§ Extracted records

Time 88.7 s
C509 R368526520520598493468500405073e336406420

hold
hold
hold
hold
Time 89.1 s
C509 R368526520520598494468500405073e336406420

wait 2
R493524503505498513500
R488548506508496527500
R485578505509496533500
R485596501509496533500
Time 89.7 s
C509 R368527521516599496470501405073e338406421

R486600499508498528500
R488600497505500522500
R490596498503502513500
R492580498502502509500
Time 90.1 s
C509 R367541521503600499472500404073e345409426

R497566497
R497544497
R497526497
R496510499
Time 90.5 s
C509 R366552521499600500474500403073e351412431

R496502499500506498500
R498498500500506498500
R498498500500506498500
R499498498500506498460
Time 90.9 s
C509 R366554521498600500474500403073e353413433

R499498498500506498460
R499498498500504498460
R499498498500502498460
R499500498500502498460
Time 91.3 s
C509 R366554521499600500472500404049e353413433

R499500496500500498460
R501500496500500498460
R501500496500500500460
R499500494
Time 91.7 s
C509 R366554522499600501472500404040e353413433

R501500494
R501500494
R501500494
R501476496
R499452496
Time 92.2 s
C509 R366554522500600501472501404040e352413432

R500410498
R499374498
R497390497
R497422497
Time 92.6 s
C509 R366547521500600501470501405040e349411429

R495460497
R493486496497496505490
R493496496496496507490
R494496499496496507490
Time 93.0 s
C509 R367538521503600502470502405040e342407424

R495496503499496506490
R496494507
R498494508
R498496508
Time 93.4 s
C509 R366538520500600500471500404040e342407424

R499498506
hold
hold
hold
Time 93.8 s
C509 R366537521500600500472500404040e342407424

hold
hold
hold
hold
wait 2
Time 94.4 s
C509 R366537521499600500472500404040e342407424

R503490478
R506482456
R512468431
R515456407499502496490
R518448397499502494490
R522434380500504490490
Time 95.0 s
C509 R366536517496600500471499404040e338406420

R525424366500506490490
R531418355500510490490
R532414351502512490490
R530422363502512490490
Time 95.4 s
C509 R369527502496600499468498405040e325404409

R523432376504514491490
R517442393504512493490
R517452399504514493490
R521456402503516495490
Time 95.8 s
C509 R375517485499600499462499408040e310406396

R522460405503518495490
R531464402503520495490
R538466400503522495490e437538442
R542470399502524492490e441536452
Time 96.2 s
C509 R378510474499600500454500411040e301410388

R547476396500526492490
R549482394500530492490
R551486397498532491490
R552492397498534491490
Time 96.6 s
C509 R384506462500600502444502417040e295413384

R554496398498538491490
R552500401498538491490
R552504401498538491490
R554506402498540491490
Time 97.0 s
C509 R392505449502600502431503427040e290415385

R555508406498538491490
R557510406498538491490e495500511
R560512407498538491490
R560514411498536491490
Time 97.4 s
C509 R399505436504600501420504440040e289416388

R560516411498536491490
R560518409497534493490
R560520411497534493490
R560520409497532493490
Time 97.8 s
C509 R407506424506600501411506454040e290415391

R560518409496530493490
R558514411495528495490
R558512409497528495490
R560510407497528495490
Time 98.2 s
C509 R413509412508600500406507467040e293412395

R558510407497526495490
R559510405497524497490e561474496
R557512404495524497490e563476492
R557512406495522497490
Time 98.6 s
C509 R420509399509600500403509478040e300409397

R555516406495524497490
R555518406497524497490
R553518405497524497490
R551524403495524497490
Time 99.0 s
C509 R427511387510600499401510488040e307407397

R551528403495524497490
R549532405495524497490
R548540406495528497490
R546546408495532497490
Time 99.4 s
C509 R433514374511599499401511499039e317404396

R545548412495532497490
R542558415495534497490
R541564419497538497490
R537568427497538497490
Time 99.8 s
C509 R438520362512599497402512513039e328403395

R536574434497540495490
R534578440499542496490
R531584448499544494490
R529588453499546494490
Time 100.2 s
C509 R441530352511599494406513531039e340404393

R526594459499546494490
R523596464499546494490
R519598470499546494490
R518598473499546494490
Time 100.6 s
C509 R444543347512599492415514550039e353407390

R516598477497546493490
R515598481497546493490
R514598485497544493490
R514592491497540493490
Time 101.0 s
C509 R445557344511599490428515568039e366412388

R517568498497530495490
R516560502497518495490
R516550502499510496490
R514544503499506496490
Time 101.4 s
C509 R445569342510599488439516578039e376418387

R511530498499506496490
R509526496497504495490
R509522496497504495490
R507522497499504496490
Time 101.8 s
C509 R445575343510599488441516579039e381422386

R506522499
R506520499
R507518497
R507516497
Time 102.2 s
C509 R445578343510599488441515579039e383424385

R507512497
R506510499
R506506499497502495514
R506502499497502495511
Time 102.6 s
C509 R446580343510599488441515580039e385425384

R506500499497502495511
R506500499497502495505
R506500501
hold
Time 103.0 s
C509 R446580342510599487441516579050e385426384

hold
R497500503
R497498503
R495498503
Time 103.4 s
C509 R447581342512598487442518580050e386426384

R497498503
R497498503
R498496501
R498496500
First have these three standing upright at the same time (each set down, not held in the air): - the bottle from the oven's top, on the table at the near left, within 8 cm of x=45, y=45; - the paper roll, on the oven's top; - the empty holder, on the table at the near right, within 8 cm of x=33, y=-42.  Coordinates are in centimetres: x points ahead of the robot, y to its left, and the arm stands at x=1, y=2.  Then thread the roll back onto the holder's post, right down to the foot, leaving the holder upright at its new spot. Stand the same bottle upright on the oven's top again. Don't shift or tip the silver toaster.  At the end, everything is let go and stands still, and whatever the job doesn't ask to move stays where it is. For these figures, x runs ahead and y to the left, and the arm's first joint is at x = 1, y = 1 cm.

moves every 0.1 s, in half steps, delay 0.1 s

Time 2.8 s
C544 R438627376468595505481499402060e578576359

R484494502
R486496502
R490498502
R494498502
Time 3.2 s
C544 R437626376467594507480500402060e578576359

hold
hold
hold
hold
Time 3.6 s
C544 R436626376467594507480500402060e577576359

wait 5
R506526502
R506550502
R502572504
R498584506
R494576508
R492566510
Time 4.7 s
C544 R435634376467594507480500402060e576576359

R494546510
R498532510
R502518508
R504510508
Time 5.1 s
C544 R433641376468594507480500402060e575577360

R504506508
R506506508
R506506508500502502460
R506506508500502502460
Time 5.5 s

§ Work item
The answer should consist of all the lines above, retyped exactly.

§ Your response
Time 88.7 s
C509 R368526520520598493468500405073e336406420

hold
hold
hold
hold
Time 89.1 s
C509 R368526520520598494468500405073e336406420

wait 2
R493524503505498513500
R488548506508496527500
R485578505509496533500
R485596501509496533500
Time 89.7 s
C509 R368527521516599496470501405073e338406421

R486600499508498528500
R488600497505500522500
R490596498503502513500
R492580498502502509500
Time 90.1 s
C509 R367541521503600499472500404073e345409426

R497566497
R497544497
R497526497
R496510499
Time 90.5 s
C509 R366552521499600500474500403073e351412431

R496502499500506498500
R498498500500506498500
R498498500500506498500
R499498498500506498460
Time 90.9 s
C509 R366554521498600500474500403073e353413433

R499498498500506498460
R499498498500504498460
R499498498500502498460
R499500498500502498460
Time 91.3 s
C509 R366554521499600500472500404049e353413433

R499500496500500498460
R501500496500500498460
R501500496500500500460
R499500494
Time 91.7 s
C509 R366554522499600501472500404040e353413433

R501500494
R501500494
R501500494
R501476496
R499452496
Time 92.2 s
C509 R366554522500600501472501404040e352413432

R500410498
R499374498
R497390497
R497422497
Time 92.6 s
C509 R366547521500600501470501405040e349411429

R495460497
R493486496497496505490
R493496496496496507490
R494496499496496507490
Time 93.0 s
C509 R367538521503600502470502405040e342407424

R495496503499496506490
R496494507
R498494508
R498496508
Time 93.4 s
C509 R366538520500600500471500404040e342407424

R499498506
hold
hold
hold
Time 93.8 s
C509 R366537521500600500472500404040e342407424

hold
hold
hold
hold
wait 2
Time 94.4 s
C509 R366537521499600500472500404040e342407424

R503490478
R506482456
R512468431
R515456407499502496490
R518448397499502494490
R522434380500504490490
Time 95.0 s
C509 R366536517496600500471499404040e338406420

R525424366500506490490
R531418355500510490490
R532414351502512490490
R530422363502512490490
Time 95.4 s
C509 R369527502496600499468498405040e325404409

R523432376504514491490
R517442393504512493490
R517452399504514493490
R521456402503516495490
Time 95.8 s
C509 R375517485499600499462499408040e310406396

R522460405503518495490
R531464402503520495490
R538466400503522495490e437538442
R542470399502524492490e441536452
Time 96.2 s
C509 R378510474499600500454500411040e301410388

R547476396500526492490
R549482394500530492490
R551486397498532491490
R552492397498534491490
Time 96.6 s
C509 R384506462500600502444502417040e295413384

R554496398498538491490
R552500401498538491490
R552504401498538491490
R554506402498540491490
Time 97.0 s
C509 R392505449502600502431503427040e290415385

R555508406498538491490
R557510406498538491490e495500511
R560512407498538491490
R560514411498536491490
Time 97.4 s
C509 R399505436504600501420504440040e289416388

R560516411498536491490
R560518409497534493490
R560520411497534493490
R560520409497532493490
Time 97.8 s
C509 R407506424506600501411506454040e290415391

R560518409496530493490
R558514411495528495490
R558512409497528495490
R560510407497528495490
Time 98.2 s
C509 R413509412508600500406507467040e293412395

R558510407497526495490
R559510405497524497490e561474496
R557512404495524497490e563476492
R557512406495522497490
Time 98.6 s
C509 R420509399509600500403509478040e300409397

R555516406495524497490
R555518406497524497490
R553518405497524497490
R551524403495524497490
Time 99.0 s
C509 R427511387510600499401510488040e307407397

R551528403495524497490
R549532405495524497490
R548540406495528497490
R546546408495532497490
Time 99.4 s
C509 R433514374511599499401511499039e317404396

R545548412495532497490
R542558415495534497490
R541564419497538497490
R537568427497538497490
Time 99.8 s
C509 R438520362512599497402512513039e328403395

R536574434497540495490
R534578440499542496490
R531584448499544494490
R529588453499546494490
Time 100.2 s
C509 R441530352511599494406513531039e340404393

R526594459499546494490
R523596464499546494490
R519598470499546494490
R518598473499546494490
Time 100.6 s
C509 R444543347512599492415514550039e353407390

R516598477497546493490
R515598481497546493490
R514598485497544493490
R514592491497540493490
Time 101.0 s
C509 R445557344511599490428515568039e366412388

R517568498497530495490
R516560502497518495490
R516550502499510496490
R514544503499506496490
Time 101.4 s
C509 R445569342510599488439516578039e376418387

R511530498499506496490
R509526496497504495490
R509522496497504495490
R507522497499504496490
Time 101.8 s
C509 R445575343510599488441516579039e381422386

R506522499
R506520499
R507518497
R507516497
Time 102.2 s
C509 R445578343510599488441515579039e383424385

R507512497
R506510499
R506506499497502495514
R506502499497502495511
Time 102.6 s
C509 R446580343510599488441515580039e385425384

R506500499497502495511
R506500499497502495505
R506500501
hold
Time 103.0 s
C509 R446580342510599487441516579050e385426384

hold
R497500503
R497498503
R495498503
Time 103.4 s
C509 R447581342512598487442518580050e386426384

R497498503
R497498503
R498496501
R498496500
First have these three standing upright at the same time (each set down, not held in the air): - the bottle from the oven's top, on the table at the near left, within 8 cm of x=45, y=45; - the paper roll, on the oven's top; - the empty holder, on the table at the near right, within 8 cm of x=33, y=-42.  Coordinates are in centimetres: x points ahead of the robot, y to its left, and the arm stands at x=1, y=2.  Then thread the roll back onto the holder's post, right down to the foot, leaving the holder upright at its new spot. Stand the same bottle upright on the oven's top again. Don't shift or tip the silver toaster.  At the end, everything is let go and stands still, and whatever the job doesn't ask to move stays where it is. For these figures, x runs ahead and y to the left, and the arm's first joint is at x = 1, y = 1 cm.

moves every 0.1 s, in half steps, delay 0.1 s

Time 2.8 s
C544 R438627376468595505481499402060e578576359

R484494502
R486496502
R490498502
R494498502
Time 3.2 s
C544 R437626376467594507480500402060e578576359

hold
hold
hold
hold
Time 3.6 s
C544 R436626376467594507480500402060e577576359

wait 5
R506526502
R506550502
R502572504
R498584506
R494576508
R492566510
Time 4.7 s
C544 R435634376467594507480500402060e576576359

R494546510
R498532510
R502518508
R504510508
Time 5.1 s
C544 R433641376468594507480500402060e575577360

R504506508
R506506508
R506506508500502502460
R506506508500502502460
Time 5.5 s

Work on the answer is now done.